South Carolina has a rich history deeply intertwined with its agrarian and equine heritage, as the equine industry has played a pivotal role in shaping the state’s identity. For generations, South Carolina has been a magnet for horse owners and enthusiasts alike, thanks to its favorable climate and soil conditions, which have made it an ideal location for horse training and rehabilitation.


However, in recent years, South Carolina’s equine industry has faced stiff competition from neighboring states, resulting in a decline that has had cascading effects on jobs and the economic impact within the broader agribusiness sector. Many neighboring states in the Southeast have stepped up their game, offering attractive incentives to the equine community and larger purses at horse events, while South Carolina’s horse industry has struggled to keep pace. This decline has been particularly pronounced in the more rural areas of the state.


This downward trajectory in South Carolina’s equine industry has set off a ripple effect, adversely affecting the agribusiness industry. As the demand for hay, land and other agricultural resources associated with the equine sector diminishes, the livelihoods of countless individuals and businesses within this ecosystem hang in the balance.


Recognizing the urgency of this issue, legislators acted in 2023 by introducing companion bills in both the House and Senate. These bills, collectively known as the South Carolina Equine Advancement Act, aim to rejuvenate South Carolina’s equine industry by permitting advance deposit wagering on equine events in South Carolina and across the country. The innovative legislation also establishes a grant program expressly designed to support the growth and development of the state’s equine community, ensuring that a portion of every wager is reinvested directly into the industry.

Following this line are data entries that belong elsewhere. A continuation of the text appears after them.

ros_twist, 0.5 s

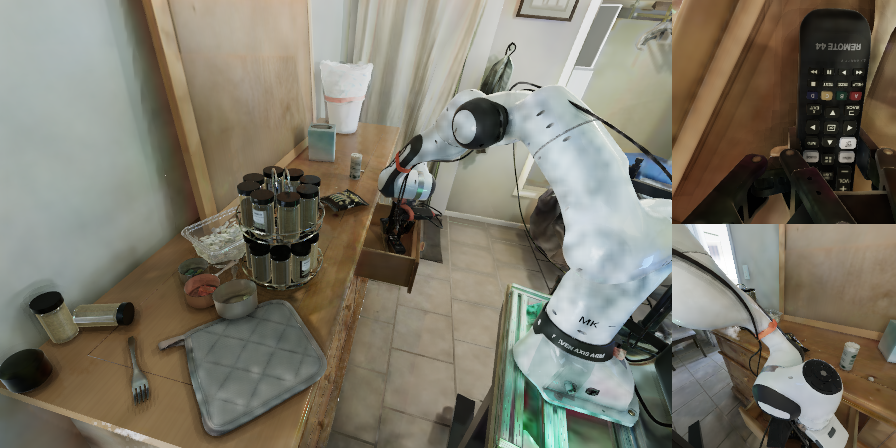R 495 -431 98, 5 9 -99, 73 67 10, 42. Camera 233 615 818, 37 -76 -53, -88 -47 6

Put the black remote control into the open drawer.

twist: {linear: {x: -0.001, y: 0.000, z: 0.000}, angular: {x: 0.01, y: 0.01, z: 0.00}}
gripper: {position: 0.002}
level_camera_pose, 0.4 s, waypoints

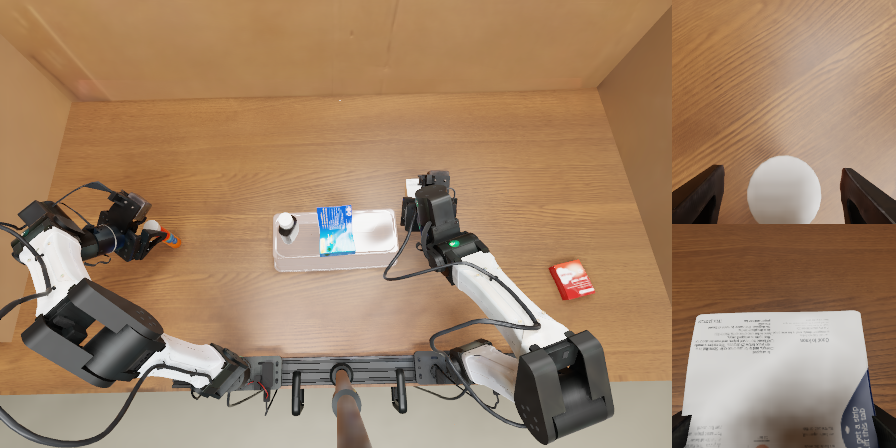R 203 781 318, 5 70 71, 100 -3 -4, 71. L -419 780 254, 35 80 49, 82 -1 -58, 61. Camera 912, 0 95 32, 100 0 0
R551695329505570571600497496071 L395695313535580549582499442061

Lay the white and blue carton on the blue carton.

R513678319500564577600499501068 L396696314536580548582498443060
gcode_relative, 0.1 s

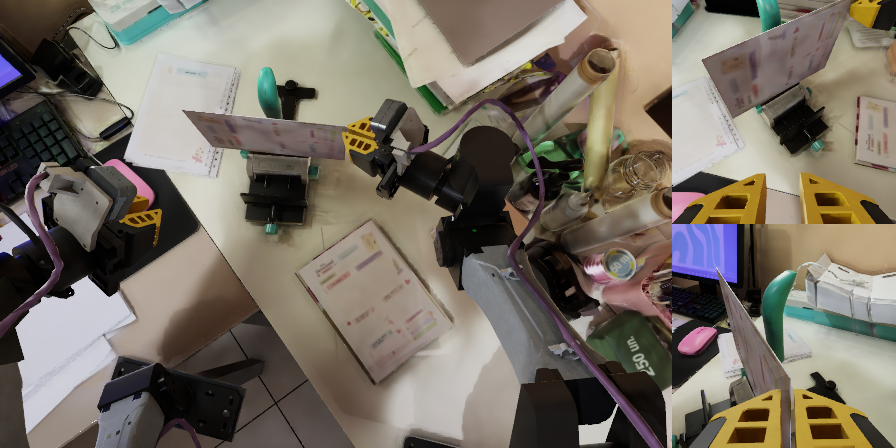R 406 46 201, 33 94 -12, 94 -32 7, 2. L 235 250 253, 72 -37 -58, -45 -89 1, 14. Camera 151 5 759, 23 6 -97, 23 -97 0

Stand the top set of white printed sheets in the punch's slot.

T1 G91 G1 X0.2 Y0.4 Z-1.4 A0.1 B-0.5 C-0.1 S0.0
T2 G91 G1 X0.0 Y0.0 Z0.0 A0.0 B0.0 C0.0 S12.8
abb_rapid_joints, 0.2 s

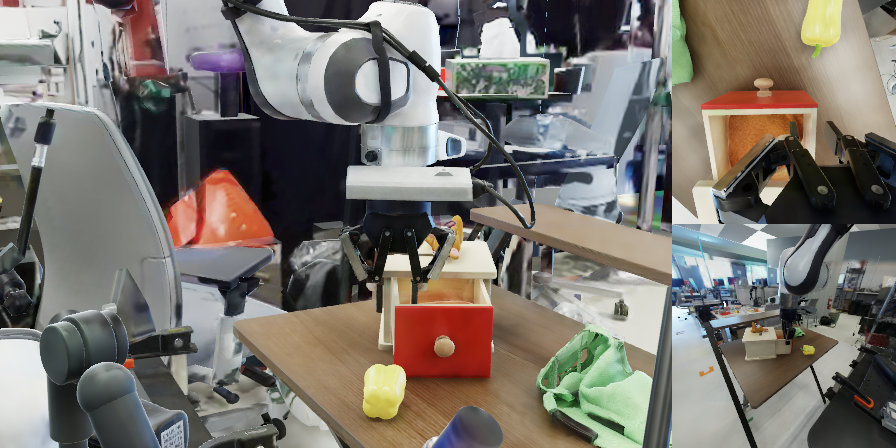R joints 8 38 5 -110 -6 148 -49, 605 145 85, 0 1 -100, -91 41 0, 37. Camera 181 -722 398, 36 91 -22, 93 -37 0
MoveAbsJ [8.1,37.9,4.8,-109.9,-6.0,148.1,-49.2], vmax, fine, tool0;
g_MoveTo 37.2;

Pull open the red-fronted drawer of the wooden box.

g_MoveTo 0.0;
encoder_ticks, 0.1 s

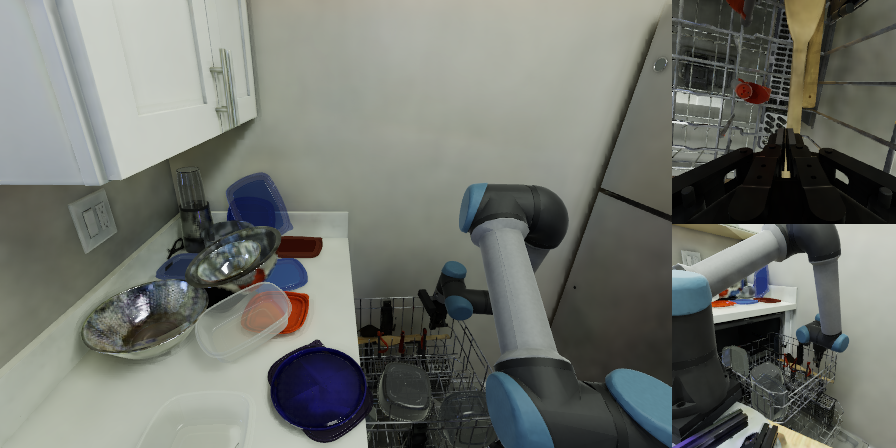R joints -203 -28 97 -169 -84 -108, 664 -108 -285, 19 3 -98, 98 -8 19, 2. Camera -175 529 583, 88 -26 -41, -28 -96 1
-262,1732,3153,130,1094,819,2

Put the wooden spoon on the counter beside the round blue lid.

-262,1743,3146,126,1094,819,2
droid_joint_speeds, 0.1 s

The positive impact of the S.C. Equine Advancement Act is far-reaching, benefiting not only professional and recreational horse sports but also the broader network of individuals and businesses that rely on the equine industry. This includes farriers, trainers, stable hands, farmers, tack and feed stores, training facilities, large animal veterinarians, high school and collegiate 4-H programs, prison-to-work initiatives, nonprofits and many other South Carolina-based horse service providers.


The consequences of the equine industry’s decline are especially stark in rural communities like Kingstree and Elloree, which once had bustling horse communities that provided jobs and good wages. These communities are now grappling with economic challenges, while other areas, such as Aiken and Myrtle Beach, benefit from greater opportunities for outside investment.


Without the influx of external investments or the ability to generate revenue from the historically profitable equine industry, rural communities in South Carolina will continue to struggle to attract and retain well-paying jobs for their residents, many of whom have deep roots in the Palmetto State.


This is why the S.C. Equine Advancement Act is so important. It offers an innovative solution that can kickstart economic growth in South Carolina’s agrarian communities by injecting much-needed revenue to reinvigorate rural economies across the state.


The urgency of the situation cannot be overstated. South Carolina is missing out on opportunities to bolster a key industry that sustains nearly 30,000 primarily rural jobs across the state. Meanwhile, our neighboring states are making significant strides in the world of equine sports and wagering. North Carolina, for instance, legalized sports betting, including horse wagering, in June of 2023, and the Georgia Legislature is actively pursuing gaming legislation as well.


These policy developments in neighboring states could further tip the scales against South Carolina’s already struggling equine industry.


As a passionate horse enthusiast and owner, I want South Carolina’s equine industry not only survive but thrive within the Palmetto State. If we fail to act now in helping our state’s horse ecosystem regain its competitive edge, the many benefits of what was once a vibrant horse economy and community here may continue to dwindle and, in the worst-case scenario, disappear altogether.


The time to act is now, to ensure that South Carolina’s rich equine heritage remains a source of pride, prosperity, and opportunity for generations to come.